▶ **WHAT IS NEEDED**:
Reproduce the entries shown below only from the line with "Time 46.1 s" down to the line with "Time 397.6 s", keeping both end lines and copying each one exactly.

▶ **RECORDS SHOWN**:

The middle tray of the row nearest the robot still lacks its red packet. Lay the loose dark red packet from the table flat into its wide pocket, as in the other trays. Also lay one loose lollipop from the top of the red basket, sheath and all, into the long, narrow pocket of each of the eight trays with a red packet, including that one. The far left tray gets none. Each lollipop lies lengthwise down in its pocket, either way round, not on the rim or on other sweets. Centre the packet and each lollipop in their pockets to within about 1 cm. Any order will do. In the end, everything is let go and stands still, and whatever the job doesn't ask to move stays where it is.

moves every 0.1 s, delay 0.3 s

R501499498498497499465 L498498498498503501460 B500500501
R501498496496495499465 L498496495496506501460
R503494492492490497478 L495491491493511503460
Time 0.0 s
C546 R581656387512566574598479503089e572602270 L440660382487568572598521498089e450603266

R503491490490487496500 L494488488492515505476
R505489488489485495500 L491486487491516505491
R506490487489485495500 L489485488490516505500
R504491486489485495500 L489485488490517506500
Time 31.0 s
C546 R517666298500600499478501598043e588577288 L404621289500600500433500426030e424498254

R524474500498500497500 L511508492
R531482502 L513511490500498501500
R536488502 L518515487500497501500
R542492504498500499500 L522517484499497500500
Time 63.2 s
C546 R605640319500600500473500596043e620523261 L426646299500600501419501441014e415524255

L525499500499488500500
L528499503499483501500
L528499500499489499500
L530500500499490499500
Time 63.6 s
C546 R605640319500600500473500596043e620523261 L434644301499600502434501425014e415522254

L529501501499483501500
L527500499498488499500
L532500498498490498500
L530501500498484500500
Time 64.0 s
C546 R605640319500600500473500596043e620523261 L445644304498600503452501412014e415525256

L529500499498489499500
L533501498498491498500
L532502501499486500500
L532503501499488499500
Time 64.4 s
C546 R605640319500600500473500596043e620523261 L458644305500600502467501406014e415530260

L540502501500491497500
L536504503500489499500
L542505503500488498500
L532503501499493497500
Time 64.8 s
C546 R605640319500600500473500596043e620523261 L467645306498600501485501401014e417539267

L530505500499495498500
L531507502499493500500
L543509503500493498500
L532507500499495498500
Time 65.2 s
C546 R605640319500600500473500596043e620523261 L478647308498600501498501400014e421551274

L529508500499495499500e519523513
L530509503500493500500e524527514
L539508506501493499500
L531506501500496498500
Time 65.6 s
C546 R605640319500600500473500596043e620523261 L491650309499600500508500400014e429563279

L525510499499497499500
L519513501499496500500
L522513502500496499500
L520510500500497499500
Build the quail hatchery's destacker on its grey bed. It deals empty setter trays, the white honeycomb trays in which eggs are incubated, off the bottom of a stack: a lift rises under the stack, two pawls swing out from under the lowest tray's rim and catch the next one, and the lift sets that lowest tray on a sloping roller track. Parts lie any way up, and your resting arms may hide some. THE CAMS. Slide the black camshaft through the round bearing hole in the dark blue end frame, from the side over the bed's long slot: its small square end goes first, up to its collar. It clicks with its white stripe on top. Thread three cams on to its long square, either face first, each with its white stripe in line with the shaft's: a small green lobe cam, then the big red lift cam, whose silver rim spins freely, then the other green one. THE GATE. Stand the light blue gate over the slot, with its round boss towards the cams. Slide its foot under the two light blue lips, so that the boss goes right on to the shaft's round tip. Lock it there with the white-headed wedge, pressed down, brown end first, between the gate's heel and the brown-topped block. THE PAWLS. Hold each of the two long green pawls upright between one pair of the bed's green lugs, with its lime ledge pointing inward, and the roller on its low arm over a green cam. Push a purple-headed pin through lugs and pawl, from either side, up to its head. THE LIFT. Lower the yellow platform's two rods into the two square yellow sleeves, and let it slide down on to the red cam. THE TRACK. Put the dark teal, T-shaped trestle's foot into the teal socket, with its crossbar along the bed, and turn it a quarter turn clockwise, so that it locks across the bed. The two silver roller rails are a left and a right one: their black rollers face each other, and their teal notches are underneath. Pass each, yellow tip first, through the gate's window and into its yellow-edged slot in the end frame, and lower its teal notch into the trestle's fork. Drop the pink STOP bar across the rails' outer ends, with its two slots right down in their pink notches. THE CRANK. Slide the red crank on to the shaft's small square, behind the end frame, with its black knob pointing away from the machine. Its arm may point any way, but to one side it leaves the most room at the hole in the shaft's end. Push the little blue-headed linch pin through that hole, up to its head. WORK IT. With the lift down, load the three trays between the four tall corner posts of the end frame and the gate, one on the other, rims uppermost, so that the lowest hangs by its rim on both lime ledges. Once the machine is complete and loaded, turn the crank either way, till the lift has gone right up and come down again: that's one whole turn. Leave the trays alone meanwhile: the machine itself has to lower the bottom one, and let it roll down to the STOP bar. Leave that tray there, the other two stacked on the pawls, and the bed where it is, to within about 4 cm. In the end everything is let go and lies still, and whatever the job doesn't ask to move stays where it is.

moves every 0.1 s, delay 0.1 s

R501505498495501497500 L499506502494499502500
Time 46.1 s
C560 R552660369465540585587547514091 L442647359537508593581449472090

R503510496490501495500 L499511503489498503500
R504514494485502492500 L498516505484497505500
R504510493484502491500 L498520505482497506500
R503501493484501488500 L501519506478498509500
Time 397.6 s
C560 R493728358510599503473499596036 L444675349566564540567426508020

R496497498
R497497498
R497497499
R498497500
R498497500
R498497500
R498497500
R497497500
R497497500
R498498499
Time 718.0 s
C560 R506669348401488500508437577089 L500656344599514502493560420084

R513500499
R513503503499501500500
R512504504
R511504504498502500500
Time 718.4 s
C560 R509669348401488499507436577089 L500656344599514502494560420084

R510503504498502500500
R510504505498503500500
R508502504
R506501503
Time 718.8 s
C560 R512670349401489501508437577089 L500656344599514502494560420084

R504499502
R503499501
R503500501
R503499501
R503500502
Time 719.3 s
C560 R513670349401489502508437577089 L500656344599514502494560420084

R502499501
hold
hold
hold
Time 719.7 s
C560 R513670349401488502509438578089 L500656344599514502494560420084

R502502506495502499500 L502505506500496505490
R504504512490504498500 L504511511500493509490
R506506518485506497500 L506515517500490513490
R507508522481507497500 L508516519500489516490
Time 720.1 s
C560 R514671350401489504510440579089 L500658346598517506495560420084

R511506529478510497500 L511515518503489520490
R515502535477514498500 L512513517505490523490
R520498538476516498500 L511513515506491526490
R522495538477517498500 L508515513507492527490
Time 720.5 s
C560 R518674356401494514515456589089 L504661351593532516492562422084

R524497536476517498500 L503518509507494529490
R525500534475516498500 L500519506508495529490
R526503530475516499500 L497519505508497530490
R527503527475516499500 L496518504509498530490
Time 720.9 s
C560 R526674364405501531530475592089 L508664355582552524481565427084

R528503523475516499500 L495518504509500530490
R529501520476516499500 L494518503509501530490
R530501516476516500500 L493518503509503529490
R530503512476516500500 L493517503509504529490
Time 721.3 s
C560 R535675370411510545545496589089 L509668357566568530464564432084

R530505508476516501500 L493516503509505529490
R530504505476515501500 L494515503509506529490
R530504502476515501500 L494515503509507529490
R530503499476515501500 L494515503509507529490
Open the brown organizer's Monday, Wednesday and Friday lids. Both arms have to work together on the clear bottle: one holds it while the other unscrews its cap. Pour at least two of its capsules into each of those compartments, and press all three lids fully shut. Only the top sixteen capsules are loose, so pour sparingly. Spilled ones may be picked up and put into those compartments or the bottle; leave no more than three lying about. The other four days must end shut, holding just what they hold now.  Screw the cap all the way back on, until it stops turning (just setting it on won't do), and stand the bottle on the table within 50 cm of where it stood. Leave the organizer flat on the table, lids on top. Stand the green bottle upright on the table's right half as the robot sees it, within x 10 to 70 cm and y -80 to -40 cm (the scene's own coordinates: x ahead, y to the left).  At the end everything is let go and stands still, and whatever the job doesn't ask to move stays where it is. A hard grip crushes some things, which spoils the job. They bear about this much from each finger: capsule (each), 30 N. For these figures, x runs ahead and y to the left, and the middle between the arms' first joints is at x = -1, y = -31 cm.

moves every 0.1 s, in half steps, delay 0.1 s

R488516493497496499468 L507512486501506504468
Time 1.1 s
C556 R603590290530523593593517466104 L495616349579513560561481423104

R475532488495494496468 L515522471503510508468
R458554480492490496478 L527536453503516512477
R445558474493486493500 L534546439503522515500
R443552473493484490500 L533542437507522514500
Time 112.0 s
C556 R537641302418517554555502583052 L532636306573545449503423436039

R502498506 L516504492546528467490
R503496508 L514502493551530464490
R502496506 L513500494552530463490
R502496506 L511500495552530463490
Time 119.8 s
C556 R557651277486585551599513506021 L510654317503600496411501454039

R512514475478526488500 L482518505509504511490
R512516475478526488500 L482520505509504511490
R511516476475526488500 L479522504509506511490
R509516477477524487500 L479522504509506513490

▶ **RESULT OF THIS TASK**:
Time 46.1 s
C560 R552660369465540585587547514091 L442647359537508593581449472090

R503510496490501495500 L499511503489498503500
R504514494485502492500 L498516505484497505500
R504510493484502491500 L498520505482497506500
R503501493484501488500 L501519506478498509500
Time 397.6 s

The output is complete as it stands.